The renal artery divides up into arterioles and capillaries, mostly in the cortex. Each capillary leads to a glomerulus, which is a capillary repeatedly divided and coiled, making a little knot of vessels.
The glomerulus is almost entirely surrounded by a cup-shaped organ called a Bowman’s Capsule, which leads to a coiled uriniferous tubule. This tubule, after a series of coils and loops, joins other tubules and passes through the medulla to open into that pelvis at the apex of a pyramid.

 

Mechanism of Excretion in the Kidney:

In understanding the mechanism of excretion in humans, we shall examine some of these salient details: The capillary leaving the glomerulus is narrower than the one entering it, so that a high pressure is set up. This pressure causes fluids to filter out through the capillary walls and connect in the Bowman’s Capsule. The filtered fluid contains glucose, salts and nitrogenous waste dissolved in water, but proteins and fibrinogen remain in the blood. In man, 180litres per day of this filtrate, carrying 145g glucose and 1,100g sodium chloride pass into the Bowman’s Capsules. As the filtered serum passes down the uriniferous tubule, all the glucose, some of the salts and much water are absorbed back into a network of capillaries surrounding the tubule. This selective re-absorption prevents the loss of useful substances from the blood serum. The remaining liquid contains only the poisonous nitrogenous compounds and excess salts and water, called urine. It passes down the uriniferous tubule to the pelvis of the kidney where it collects and continues down the ureter to the bladder as a result of waves of contraction in the ureter.

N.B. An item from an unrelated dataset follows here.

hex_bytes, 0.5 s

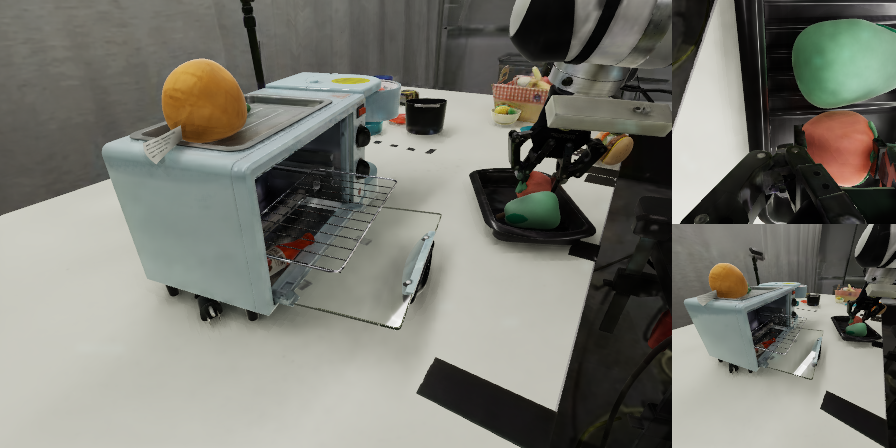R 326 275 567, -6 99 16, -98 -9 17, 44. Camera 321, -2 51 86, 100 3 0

The capillaries from the glomeruli and the uriniferous tubules unite to form the renal vein.
Energy from respiration is used by the kidney to effect re-absorption, the blood in consequence leaving the kidneys in the renal vein containing less oxygen and glucose, more carbon dioxide and as a result of excretion, less water, salts and nitrogenous waste.

 

2. The Bladder:
The bladder is an extensible sac with elastic and muscular tissue in it’s walls. The volume of accumulating urine entering the bladder from the ureters, extends it’s elastic walls to a volume of 400cm^3 or more. At intervals the sphincter muscle which closes the outlet to the bladder relaxes and the bladder contracts, aided by the muscles of the abdomen, expelling the urine through a duct called urethra. In babies, the sphincter muscle is controlled by a reflex action triggered off by nerve endings in the stretched walls of the bladder. After about two years or less the muscle can be controlled voluntarily.